La idea surgió al ver que en pueblos más pequeños tenían su hogar y en Cogeces no había nada. Esto lo hablé con varias personas inquietas en el pueblo y a través de la primera junta, hicimos realidad el Centro de Jubilados y Pensionistas. Yo fui su presidente desde el 94 hasta el 96. De esta obra estoy muy orgulloso, a la vez que agradezco a todos los que formaron parte de la junta, su trabajo y gran colaboración. De ellos es todo el mérito.

¿Cómo ves el Hogar en estos momentos?
Creo que va por buen camino, aunque todos debemos colaborar para que siga adelante. Lo que sí quiero recalcar es que el hogar debe ser algo más que un sitio donde jugar a las cartas. Tiene que ser un centro de actividades tanto culturales como recreativas, un lugar vivo.

¿Cómo se vive siendo soltero y mayor?
Para ocuparme de la casa no tengo problemas: me hago la comida, lavo la ropa, la plancho, recojo la casa. Sí tengo algo complicado, acudo a mi sobrina Rosi.

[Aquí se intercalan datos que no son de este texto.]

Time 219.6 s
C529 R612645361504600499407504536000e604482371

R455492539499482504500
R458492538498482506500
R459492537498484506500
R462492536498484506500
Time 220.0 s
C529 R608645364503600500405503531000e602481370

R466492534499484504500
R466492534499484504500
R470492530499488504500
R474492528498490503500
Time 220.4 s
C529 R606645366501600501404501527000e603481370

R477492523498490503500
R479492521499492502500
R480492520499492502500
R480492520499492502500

Yo no me siento solo, porque hay muchas maneras de entretenerse: leer, ver la televisión, acudir al hogar, hablar con la gente. Lo importante es ocupar el tiempo y sobre todo no buscar llenar la soledad con la bebida u otras cosas perjudiciales.

¿Qué opinas de las Residencias de Ancianos?
Es una buena cosa, sobre todo para los que no tenemos familia y con el tiempo ya no puedes estar solo. Es muy grande, que cuando no te puedes valer, encuentres un lugar donde poder pasar el tiempo que te quede de vida, cuidado y acompañado. Yo estoy concienciado de que dentro de poco tendré que ir a una, y no lo veo mal.

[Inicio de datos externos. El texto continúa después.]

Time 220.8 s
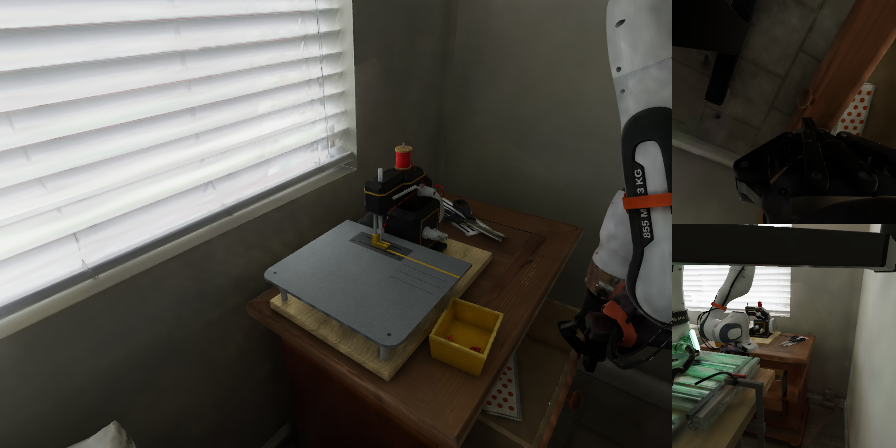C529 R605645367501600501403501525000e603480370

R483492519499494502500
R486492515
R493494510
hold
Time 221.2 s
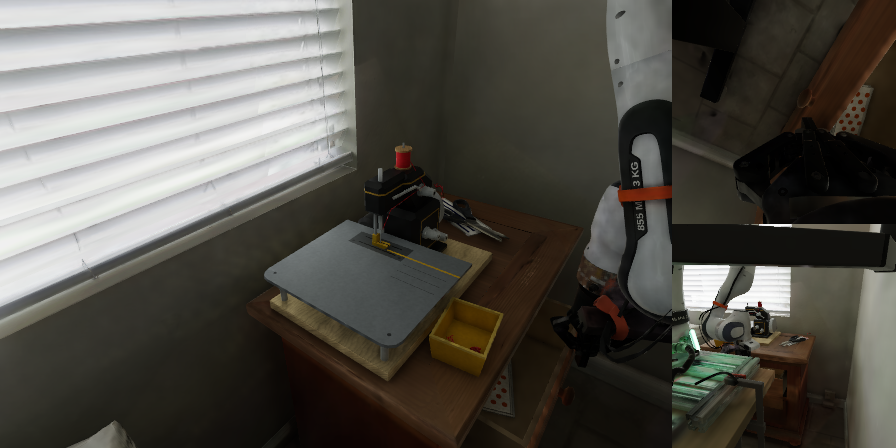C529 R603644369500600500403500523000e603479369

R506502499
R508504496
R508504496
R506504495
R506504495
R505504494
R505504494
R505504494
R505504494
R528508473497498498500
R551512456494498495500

¿Cómo ves la vida de los mayores?
Creo que en nuestra sociedad tienen mayores atenciones que antes: en la medicina, residencias, poder salir de vacaciones, calidad de vida. Pero veo que se ha perdido mucho cariño en las familias hacia las personas mayores. Lo que hemos ganado en la cuestión material, lo hemos perdido en la humana.

¿Qué opinas de TIEMPO?
Es una actividad cultural de nuestro pueblo y en ella podemos colaborar dando nuestra opinión. Creo que no se debería perder. Animo a todos a que sigan adelante.